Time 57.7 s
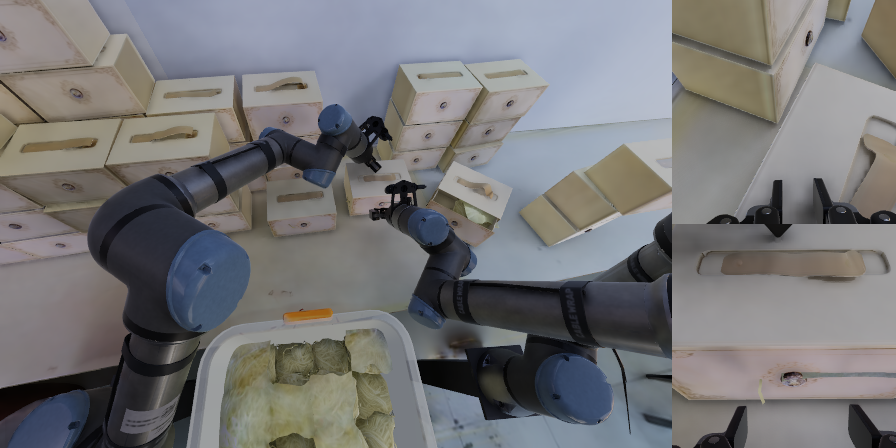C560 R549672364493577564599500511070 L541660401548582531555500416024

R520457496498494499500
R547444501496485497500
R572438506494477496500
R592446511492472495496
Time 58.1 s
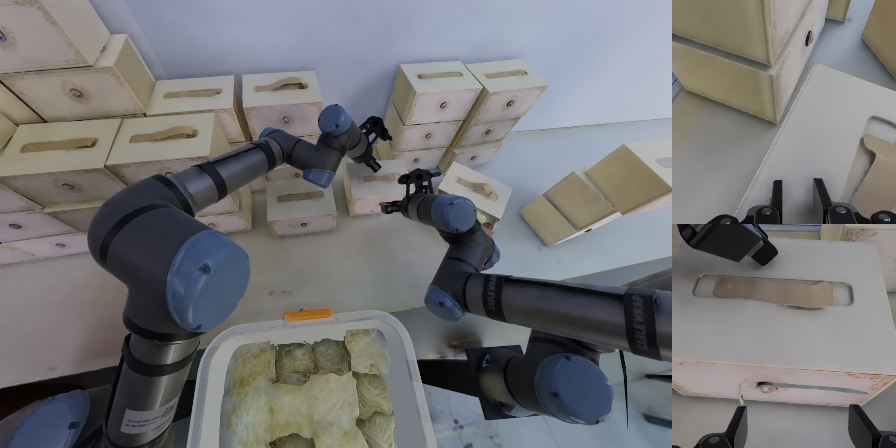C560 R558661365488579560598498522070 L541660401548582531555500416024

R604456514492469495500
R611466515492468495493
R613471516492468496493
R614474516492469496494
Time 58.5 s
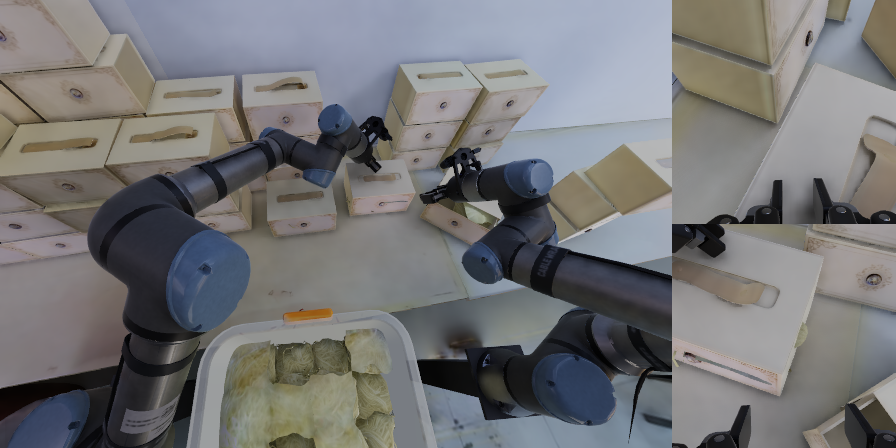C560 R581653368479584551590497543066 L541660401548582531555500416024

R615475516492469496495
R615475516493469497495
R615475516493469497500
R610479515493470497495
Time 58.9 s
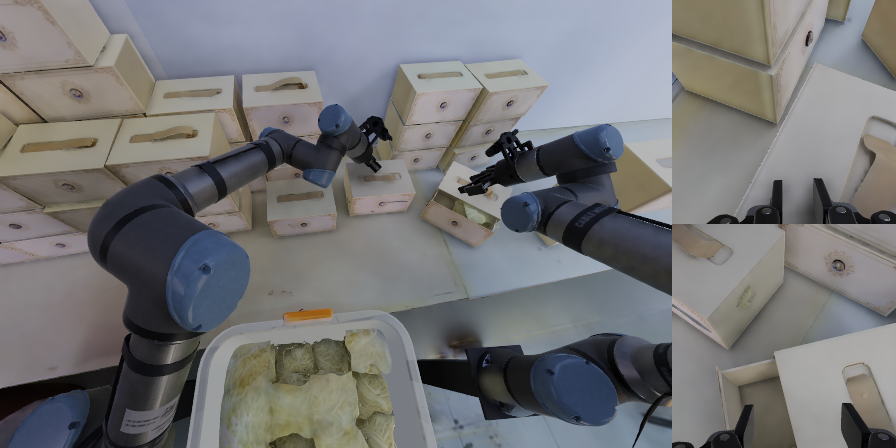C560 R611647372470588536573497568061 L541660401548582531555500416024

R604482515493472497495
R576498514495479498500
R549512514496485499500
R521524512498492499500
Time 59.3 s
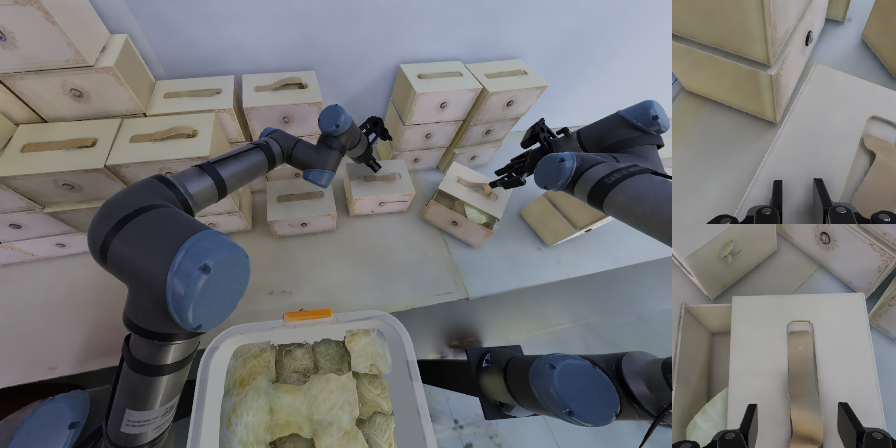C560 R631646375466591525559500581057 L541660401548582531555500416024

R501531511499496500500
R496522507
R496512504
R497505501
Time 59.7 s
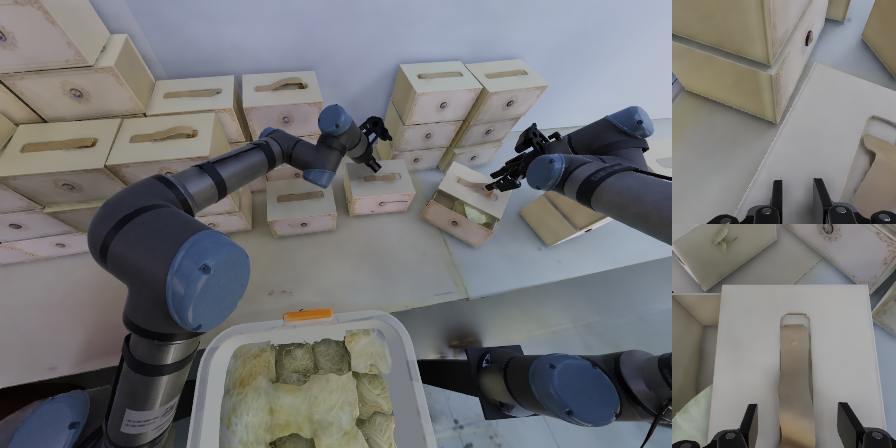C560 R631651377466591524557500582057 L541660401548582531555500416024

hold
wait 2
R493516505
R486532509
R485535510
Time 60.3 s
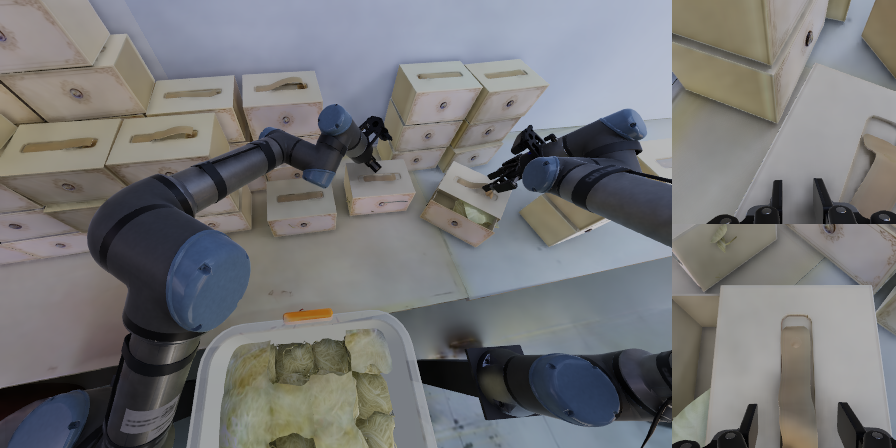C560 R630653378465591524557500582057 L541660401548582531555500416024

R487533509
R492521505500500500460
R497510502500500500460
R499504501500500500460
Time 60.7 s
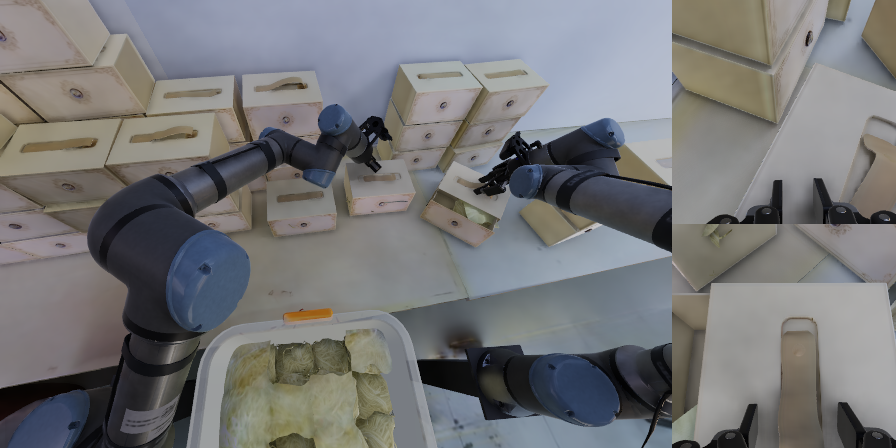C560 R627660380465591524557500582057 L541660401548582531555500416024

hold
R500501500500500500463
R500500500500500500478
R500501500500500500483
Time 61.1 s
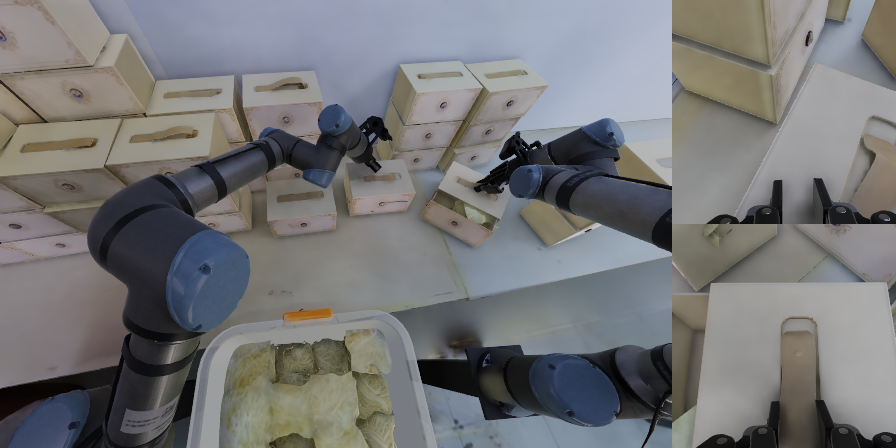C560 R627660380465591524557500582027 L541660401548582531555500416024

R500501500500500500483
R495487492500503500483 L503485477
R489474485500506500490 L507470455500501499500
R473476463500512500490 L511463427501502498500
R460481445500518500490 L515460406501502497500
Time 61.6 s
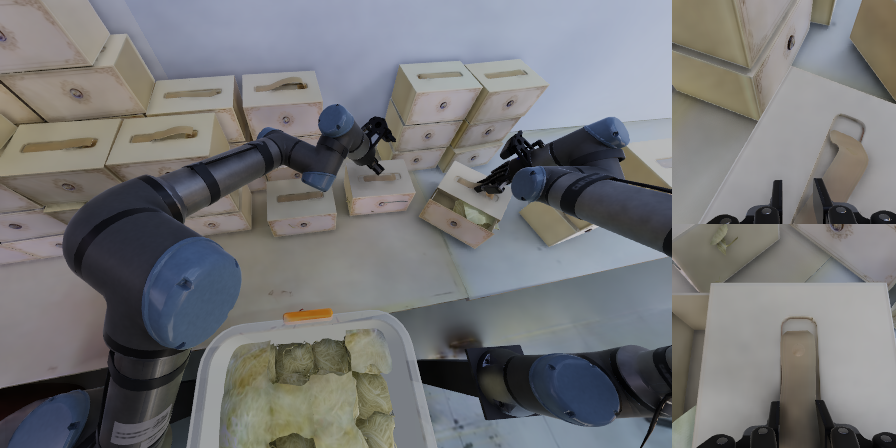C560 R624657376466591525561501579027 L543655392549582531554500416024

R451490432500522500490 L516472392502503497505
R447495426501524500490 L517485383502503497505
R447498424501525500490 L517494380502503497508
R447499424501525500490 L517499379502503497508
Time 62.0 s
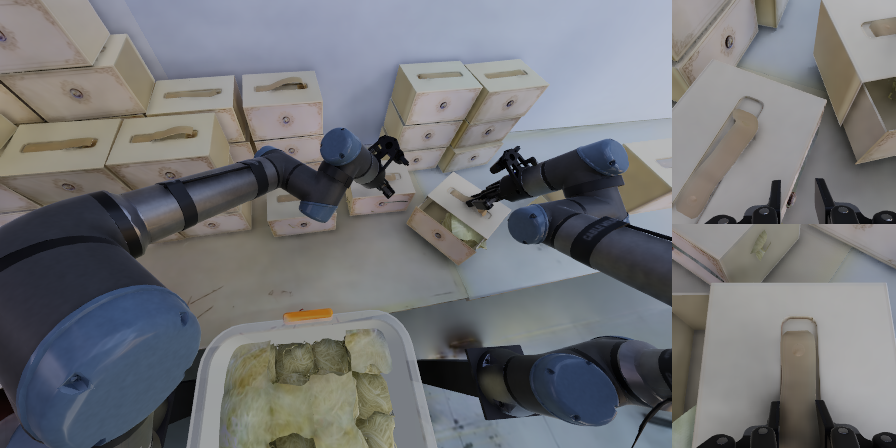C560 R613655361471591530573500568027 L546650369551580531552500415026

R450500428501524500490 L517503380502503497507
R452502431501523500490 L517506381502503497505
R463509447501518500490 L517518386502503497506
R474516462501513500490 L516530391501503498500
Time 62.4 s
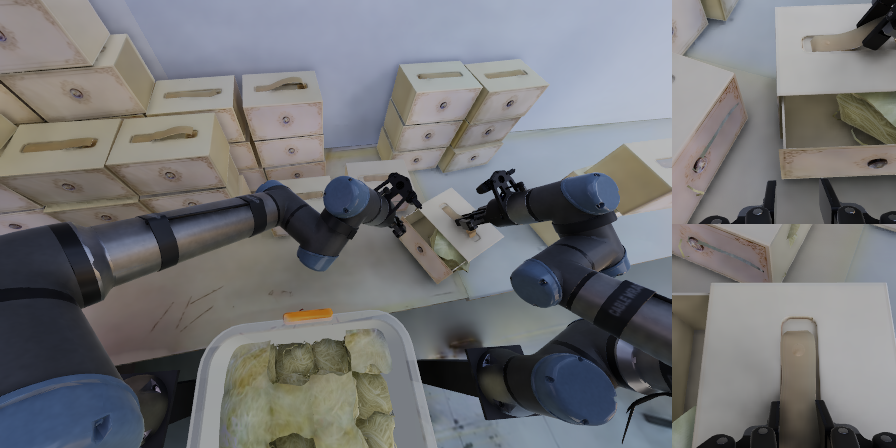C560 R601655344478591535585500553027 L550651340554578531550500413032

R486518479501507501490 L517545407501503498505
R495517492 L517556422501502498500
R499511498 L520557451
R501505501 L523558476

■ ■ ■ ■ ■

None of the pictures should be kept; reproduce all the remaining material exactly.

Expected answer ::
Time 57.7 s
C560 R549672364493577564599500511070 L541660401548582531555500416024

R520457496498494499500
R547444501496485497500
R572438506494477496500
R592446511492472495496
Time 58.1 s
C560 R558661365488579560598498522070 L541660401548582531555500416024

R604456514492469495500
R611466515492468495493
R613471516492468496493
R614474516492469496494
Time 58.5 s
C560 R581653368479584551590497543066 L541660401548582531555500416024

R615475516492469496495
R615475516493469497495
R615475516493469497500
R610479515493470497495
Time 58.9 s
C560 R611647372470588536573497568061 L541660401548582531555500416024

R604482515493472497495
R576498514495479498500
R549512514496485499500
R521524512498492499500
Time 59.3 s
C560 R631646375466591525559500581057 L541660401548582531555500416024

R501531511499496500500
R496522507
R496512504
R497505501
Time 59.7 s
C560 R631651377466591524557500582057 L541660401548582531555500416024

hold
wait 2
R493516505
R486532509
R485535510
Time 60.3 s
C560 R630653378465591524557500582057 L541660401548582531555500416024

R487533509
R492521505500500500460
R497510502500500500460
R499504501500500500460
Time 60.7 s
C560 R627660380465591524557500582057 L541660401548582531555500416024

hold
R500501500500500500463
R500500500500500500478
R500501500500500500483
Time 61.1 s
C560 R627660380465591524557500582027 L541660401548582531555500416024

R500501500500500500483
R495487492500503500483 L503485477
R489474485500506500490 L507470455500501499500
R473476463500512500490 L511463427501502498500
R460481445500518500490 L515460406501502497500
Time 61.6 s
C560 R624657376466591525561501579027 L543655392549582531554500416024

R451490432500522500490 L516472392502503497505
R447495426501524500490 L517485383502503497505
R447498424501525500490 L517494380502503497508
R447499424501525500490 L517499379502503497508
Time 62.0 s
C560 R613655361471591530573500568027 L546650369551580531552500415026

R450500428501524500490 L517503380502503497507
R452502431501523500490 L517506381502503497505
R463509447501518500490 L517518386502503497506
R474516462501513500490 L516530391501503498500
Time 62.4 s
C560 R601655344478591535585500553027 L550651340554578531550500413032

R486518479501507501490 L517545407501503498505
R495517492 L517556422501502498500
R499511498 L520557451
R501505501 L523558476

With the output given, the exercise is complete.